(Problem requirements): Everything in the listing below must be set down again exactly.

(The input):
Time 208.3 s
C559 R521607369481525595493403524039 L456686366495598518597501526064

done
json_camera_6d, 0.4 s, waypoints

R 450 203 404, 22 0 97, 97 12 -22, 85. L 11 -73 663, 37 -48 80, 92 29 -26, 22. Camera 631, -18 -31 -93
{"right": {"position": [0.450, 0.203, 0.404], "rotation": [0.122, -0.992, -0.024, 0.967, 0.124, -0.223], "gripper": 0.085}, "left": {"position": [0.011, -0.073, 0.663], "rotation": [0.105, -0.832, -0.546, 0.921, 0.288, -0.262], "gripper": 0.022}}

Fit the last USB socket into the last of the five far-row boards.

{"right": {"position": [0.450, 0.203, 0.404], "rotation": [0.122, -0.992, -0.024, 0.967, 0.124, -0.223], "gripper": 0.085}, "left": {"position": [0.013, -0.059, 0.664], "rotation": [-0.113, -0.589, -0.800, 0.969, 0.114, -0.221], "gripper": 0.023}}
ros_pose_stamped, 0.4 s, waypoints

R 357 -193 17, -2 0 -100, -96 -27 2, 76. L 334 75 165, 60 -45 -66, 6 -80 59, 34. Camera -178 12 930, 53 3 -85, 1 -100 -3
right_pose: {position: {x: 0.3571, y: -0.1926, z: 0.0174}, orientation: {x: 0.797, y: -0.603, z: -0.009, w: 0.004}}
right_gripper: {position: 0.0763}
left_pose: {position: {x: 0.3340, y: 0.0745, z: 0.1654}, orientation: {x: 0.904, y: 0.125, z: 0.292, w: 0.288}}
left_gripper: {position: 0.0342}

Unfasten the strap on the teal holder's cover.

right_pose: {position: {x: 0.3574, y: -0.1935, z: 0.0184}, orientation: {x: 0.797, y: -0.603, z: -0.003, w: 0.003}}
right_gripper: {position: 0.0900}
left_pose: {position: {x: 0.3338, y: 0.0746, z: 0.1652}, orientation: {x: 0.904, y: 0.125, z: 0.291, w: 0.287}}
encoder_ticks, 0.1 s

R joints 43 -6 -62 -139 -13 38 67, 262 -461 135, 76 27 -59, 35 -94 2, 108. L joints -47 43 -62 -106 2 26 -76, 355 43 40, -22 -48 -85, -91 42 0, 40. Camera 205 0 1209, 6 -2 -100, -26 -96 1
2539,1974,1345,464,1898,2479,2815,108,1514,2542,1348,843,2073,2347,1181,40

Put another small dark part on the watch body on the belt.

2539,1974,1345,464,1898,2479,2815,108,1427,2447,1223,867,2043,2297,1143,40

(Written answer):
Time 208.3 s
C559 R521607369481525595493403524039 L456686366495598518597501526064

done
json_camera_6d, 0.4 s, waypoints

R 450 203 404, 22 0 97, 97 12 -22, 85. L 11 -73 663, 37 -48 80, 92 29 -26, 22. Camera 631, -18 -31 -93
{"right": {"position": [0.450, 0.203, 0.404], "rotation": [0.122, -0.992, -0.024, 0.967, 0.124, -0.223], "gripper": 0.085}, "left": {"position": [0.011, -0.073, 0.663], "rotation": [0.105, -0.832, -0.546, 0.921, 0.288, -0.262], "gripper": 0.022}}

Fit the last USB socket into the last of the five far-row boards.

{"right": {"position": [0.450, 0.203, 0.404], "rotation": [0.122, -0.992, -0.024, 0.967, 0.124, -0.223], "gripper": 0.085}, "left": {"position": [0.013, -0.059, 0.664], "rotation": [-0.113, -0.589, -0.800, 0.969, 0.114, -0.221], "gripper": 0.023}}
ros_pose_stamped, 0.4 s, waypoints

R 357 -193 17, -2 0 -100, -96 -27 2, 76. L 334 75 165, 60 -45 -66, 6 -80 59, 34. Camera -178 12 930, 53 3 -85, 1 -100 -3
right_pose: {position: {x: 0.3571, y: -0.1926, z: 0.0174}, orientation: {x: 0.797, y: -0.603, z: -0.009, w: 0.004}}
right_gripper: {position: 0.0763}
left_pose: {position: {x: 0.3340, y: 0.0745, z: 0.1654}, orientation: {x: 0.904, y: 0.125, z: 0.292, w: 0.288}}
left_gripper: {position: 0.0342}

Unfasten the strap on the teal holder's cover.

right_pose: {position: {x: 0.3574, y: -0.1935, z: 0.0184}, orientation: {x: 0.797, y: -0.603, z: -0.003, w: 0.003}}
right_gripper: {position: 0.0900}
left_pose: {position: {x: 0.3338, y: 0.0746, z: 0.1652}, orientation: {x: 0.904, y: 0.125, z: 0.291, w: 0.287}}
encoder_ticks, 0.1 s

R joints 43 -6 -62 -139 -13 38 67, 262 -461 135, 76 27 -59, 35 -94 2, 108. L joints -47 43 -62 -106 2 26 -76, 355 43 40, -22 -48 -85, -91 42 0, 40. Camera 205 0 1209, 6 -2 -100, -26 -96 1
2539,1974,1345,464,1898,2479,2815,108,1514,2542,1348,843,2073,2347,1181,40

Put another small dark part on the watch body on the belt.

2539,1974,1345,464,1898,2479,2815,108,1427,2447,1223,867,2043,2297,1143,40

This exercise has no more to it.